Product Requirements Document
FanCode AI Recommendation Engine
Document Sections
Overview
Build a simple, scalable, AI-assisted recommendation engine that personalizes FanCode's home/feed using:
- AI metadata auto-extracted per video (sport, teams, players, tags + confidences) and stored in one row (videos) with JSON fields
- Lightweight user affinity scores for sports, teams, players (0–1)
- A transparent scoring formula with fixed weights, freshness & popularity boosts, and a small exploration quota
Problem
Generic Feed Experience
Users with different interests (single-sport loyalists vs multi-sport samplers) currently see generic or poorly mixed feeds.
Manual Tagging Limitations
Manual tagging of videos is infeasible → low recall/precision for player/team-level personalization.
System Limitations
Existing systems often overfit to one sport/team, under-explore, or fail with cold/returning users.
Objectives
Priority 1 (P1)
Ship a maintainable, SQL-friendly recommendation engine in ≤ 8 weeks
Achieve +15% CTR on the Recommended row and +10% avg. session watch time
Priority 2 (P2)
Handle cold start & returning users gracefully
Keep infra simple: micro-batch (10–15 min) affinity recomputes; hourly Top-N generation
Constraints
SQL-First Architecture
Primary datastore = SQL (PostgreSQL / Snowflake / BigQuery). We'll use JSON columns inside SQL.
Real-time Limitations
No heavy real-time model serving in v1; real-time = only tiny re-ranks/overrides (e.g., live match).
Performance Target
Serve-time latency target: <200 ms for fetching and assembling the slate (Top-N is precomputed).
Personas
Rohan Sharma
Casual Cricket Fan • 27, Mumbai, SWE
Watches: Only cricket, prefers highlights & interviews
Goal: Quick, relevant cricket snippets
Pain: Non-cricket clutter
Ananya Verma
Multi-Sport Enthusiast • 32, Bangalore, Marketing Manager
Watches: Cricket, football, F1
Goal: Balanced feed across sports
Pain: One sport dominating
Karan Singh
New User • 22, Delhi, Student
Watches: No history; explores trending clips
Goal: Get hooked fast with exciting content
Pain: Irrelevant feed initially
Meera Iyer
Team Loyalist • 29, Chennai, HR
Watches: Hardcore CSK & Dhoni fan
Goal: All CSK/Dhoni content surfaced
Pain: Cross-sport noise during IPL
Use Cases
Personalized Home Feed
Show my top sport/team/player content first.
Cold Start Feed
Show trending + fresh until you learn me.
Cross-Sport Balance
If I watch cricket & football, mix them proportionally.
Live Override
If my fav team is playing live, put it #1.
Exploration
Give me some fresh/trending/new-player stuff (~20%) to keep it interesting.
User Journey
Video Upload → AI Metadata
AI tags sport, teams, players, tags with confidences; writes to videos.
User Browses & Watches
Every interaction is logged in user_events.

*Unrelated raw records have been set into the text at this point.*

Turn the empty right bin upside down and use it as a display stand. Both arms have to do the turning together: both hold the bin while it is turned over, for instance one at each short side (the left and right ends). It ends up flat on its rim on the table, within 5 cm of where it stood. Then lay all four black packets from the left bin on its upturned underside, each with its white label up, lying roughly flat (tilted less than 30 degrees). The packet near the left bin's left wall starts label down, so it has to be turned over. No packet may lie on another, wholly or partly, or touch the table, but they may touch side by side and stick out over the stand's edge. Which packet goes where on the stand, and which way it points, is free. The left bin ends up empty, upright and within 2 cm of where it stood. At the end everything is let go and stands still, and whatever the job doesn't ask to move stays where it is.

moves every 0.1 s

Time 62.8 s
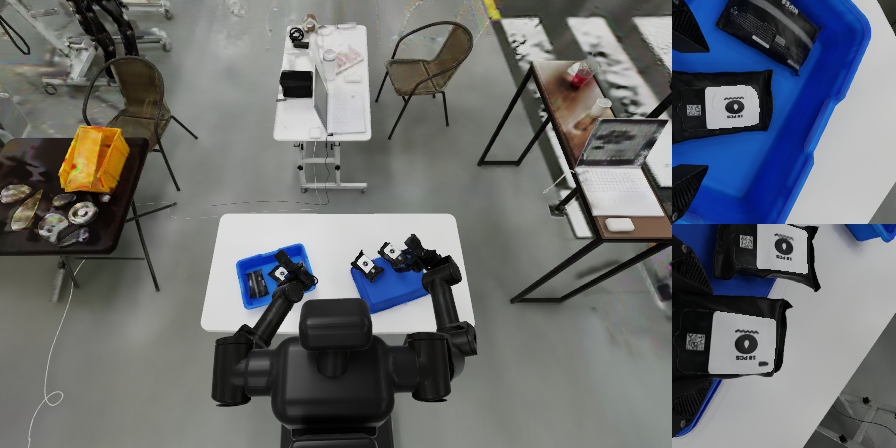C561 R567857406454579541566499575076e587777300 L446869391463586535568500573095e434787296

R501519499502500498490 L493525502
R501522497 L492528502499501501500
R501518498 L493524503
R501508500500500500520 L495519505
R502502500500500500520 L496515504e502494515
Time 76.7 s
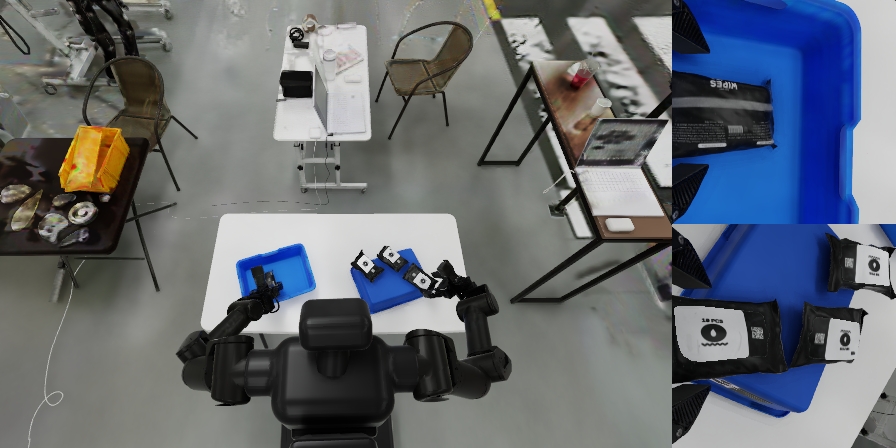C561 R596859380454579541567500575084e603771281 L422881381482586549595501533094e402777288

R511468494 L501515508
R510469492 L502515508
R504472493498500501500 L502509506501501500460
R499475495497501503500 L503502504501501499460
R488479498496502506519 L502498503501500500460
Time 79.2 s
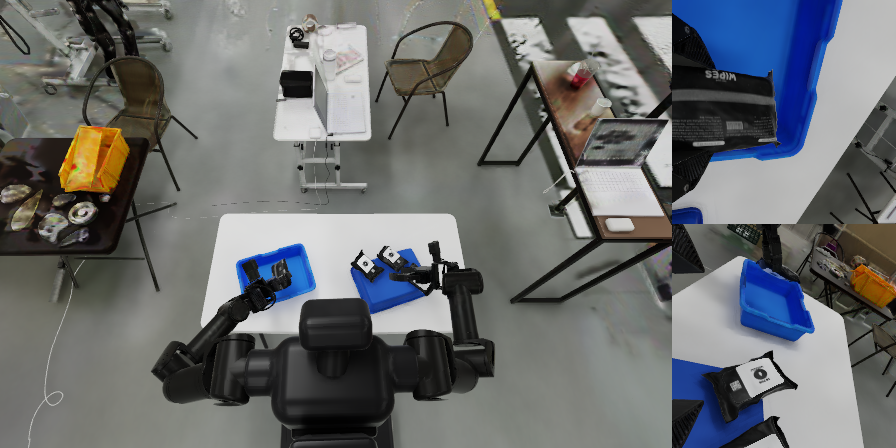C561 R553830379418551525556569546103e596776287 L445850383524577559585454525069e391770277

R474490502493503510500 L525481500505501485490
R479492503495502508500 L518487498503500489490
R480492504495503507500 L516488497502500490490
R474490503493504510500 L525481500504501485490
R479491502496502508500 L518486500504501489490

Micro-batch Affinity Refresh
Every 10–15 mins, scores in user_affinity_* are updated.
Hourly Top-N Build
Join affinities + video metadata, compute FinalScore, persist top 100–200 in user_topn_recos.
Serve
On app open, read user_topn_recos, apply tiny real-time tweaks (e.g., live boost, device/time-of-day), interleave 20% exploration, render.
Release Plan
Phase 0 – Foundations
Week 0–2
- • Define schemas, constants, and jobs
- • Implement AI metadata writer → videos JSON fields
Phase 1 – MVP
Week 3–6
- • Implement affinity updater (micro-batch)

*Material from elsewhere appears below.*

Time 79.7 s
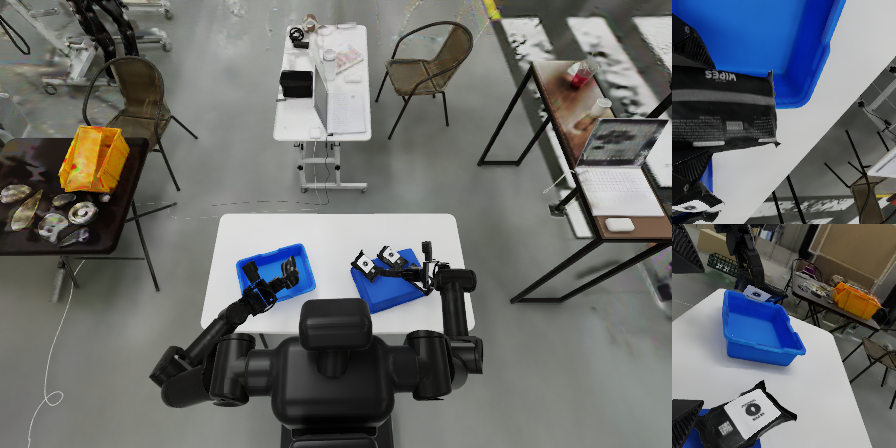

- • Implement Top-N scorer & persister
- • Ship Home feed using Top-N + exploration mix
- • Metrics: CTR, watch time
Phase 2 – Hardening
Week 7–10
- • Add decay, skip suppression, diversity caps
- • Live override logic
- • A/B test weight tweaks
Phase 3 – Growth
Week 11+
- • Add merch recos with same scores
- • Consider RL/bandits or learned weights
Features
9.1 AI Metadata Extraction (Single Object)
What: sport_id, format, teams[], players[], tags[] (each with confidence 0–1), popularity_score
Where: videos table (JSON arrays)
When: On video ingestion
9.2 Affinity Scores (Sports/Teams/Players)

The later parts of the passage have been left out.